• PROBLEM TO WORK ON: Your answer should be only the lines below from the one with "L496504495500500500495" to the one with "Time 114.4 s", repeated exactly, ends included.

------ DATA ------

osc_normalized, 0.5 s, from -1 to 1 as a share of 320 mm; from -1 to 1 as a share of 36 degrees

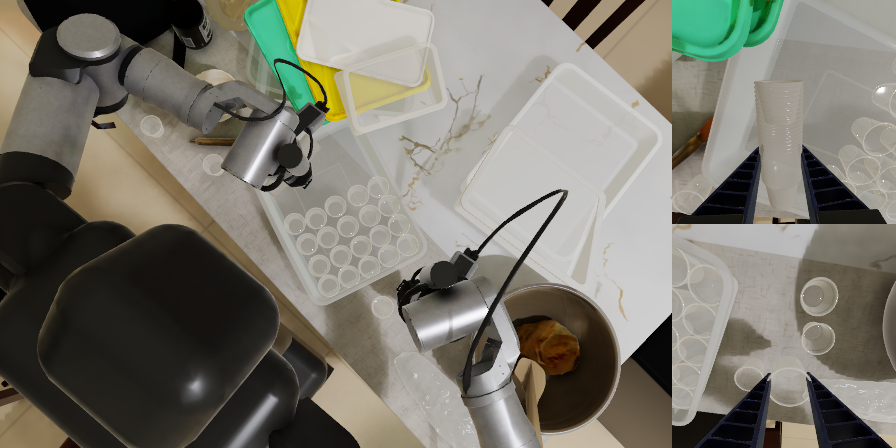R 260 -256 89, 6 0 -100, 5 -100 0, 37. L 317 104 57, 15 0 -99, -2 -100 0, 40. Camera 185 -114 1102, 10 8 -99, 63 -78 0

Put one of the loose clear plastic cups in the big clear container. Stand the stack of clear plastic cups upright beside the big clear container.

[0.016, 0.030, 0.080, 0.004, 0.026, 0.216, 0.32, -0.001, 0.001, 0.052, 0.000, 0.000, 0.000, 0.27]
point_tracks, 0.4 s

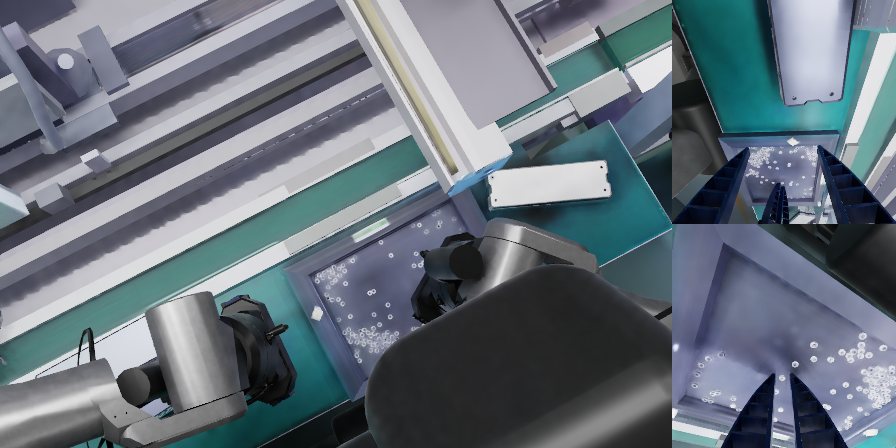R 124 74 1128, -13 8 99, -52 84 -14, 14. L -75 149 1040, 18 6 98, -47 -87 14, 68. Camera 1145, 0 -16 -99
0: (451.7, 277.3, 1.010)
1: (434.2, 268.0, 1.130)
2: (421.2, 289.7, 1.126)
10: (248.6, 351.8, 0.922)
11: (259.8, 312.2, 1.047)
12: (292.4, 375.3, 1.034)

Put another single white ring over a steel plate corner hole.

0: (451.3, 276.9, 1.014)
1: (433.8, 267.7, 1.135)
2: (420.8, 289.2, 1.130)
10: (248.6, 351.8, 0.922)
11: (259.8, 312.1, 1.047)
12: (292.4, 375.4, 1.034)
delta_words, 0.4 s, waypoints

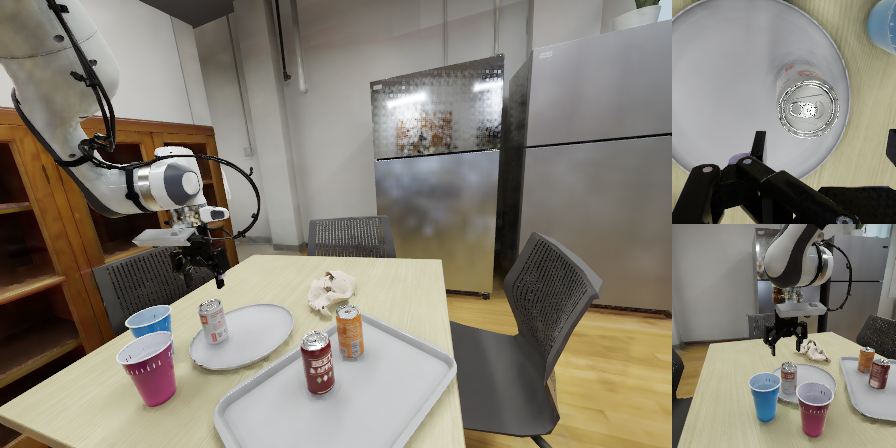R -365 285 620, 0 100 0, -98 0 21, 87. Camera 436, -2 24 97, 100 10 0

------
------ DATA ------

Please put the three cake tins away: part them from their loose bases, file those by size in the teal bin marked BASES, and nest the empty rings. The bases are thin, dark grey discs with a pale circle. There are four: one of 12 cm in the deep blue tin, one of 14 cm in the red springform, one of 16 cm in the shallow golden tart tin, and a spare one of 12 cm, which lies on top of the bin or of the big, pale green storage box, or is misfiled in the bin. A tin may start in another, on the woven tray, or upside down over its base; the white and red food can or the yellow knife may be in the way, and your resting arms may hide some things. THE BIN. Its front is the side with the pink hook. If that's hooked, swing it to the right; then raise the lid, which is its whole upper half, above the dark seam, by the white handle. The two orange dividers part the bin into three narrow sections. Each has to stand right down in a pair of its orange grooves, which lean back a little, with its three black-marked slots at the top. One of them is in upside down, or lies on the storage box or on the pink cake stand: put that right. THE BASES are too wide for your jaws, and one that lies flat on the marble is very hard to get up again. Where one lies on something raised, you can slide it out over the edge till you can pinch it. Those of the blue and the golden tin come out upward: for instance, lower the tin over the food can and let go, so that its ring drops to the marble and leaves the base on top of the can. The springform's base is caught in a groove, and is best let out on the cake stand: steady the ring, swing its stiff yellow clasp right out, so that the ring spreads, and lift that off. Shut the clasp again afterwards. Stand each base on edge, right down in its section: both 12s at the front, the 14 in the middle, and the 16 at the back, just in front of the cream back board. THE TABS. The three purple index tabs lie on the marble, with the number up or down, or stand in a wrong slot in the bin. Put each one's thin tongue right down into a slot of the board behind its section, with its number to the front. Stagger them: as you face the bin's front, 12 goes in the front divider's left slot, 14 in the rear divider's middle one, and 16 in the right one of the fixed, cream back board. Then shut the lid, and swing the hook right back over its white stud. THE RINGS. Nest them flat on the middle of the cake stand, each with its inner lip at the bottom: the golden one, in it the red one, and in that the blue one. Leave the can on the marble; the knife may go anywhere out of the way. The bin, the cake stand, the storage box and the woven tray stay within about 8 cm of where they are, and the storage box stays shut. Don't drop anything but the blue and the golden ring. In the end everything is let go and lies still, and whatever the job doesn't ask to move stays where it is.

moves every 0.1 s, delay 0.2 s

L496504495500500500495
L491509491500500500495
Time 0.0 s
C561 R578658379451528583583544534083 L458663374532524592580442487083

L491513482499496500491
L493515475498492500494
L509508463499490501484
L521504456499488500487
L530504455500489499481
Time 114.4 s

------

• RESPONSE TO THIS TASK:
L496504495500500500495
L491509491500500500495
Time 0.0 s
C561 R578658379451528583583544534083 L458663374532524592580442487083

L491513482499496500491
L493515475498492500494
L509508463499490501484
L521504456499488500487
L530504455500489499481
Time 114.4 s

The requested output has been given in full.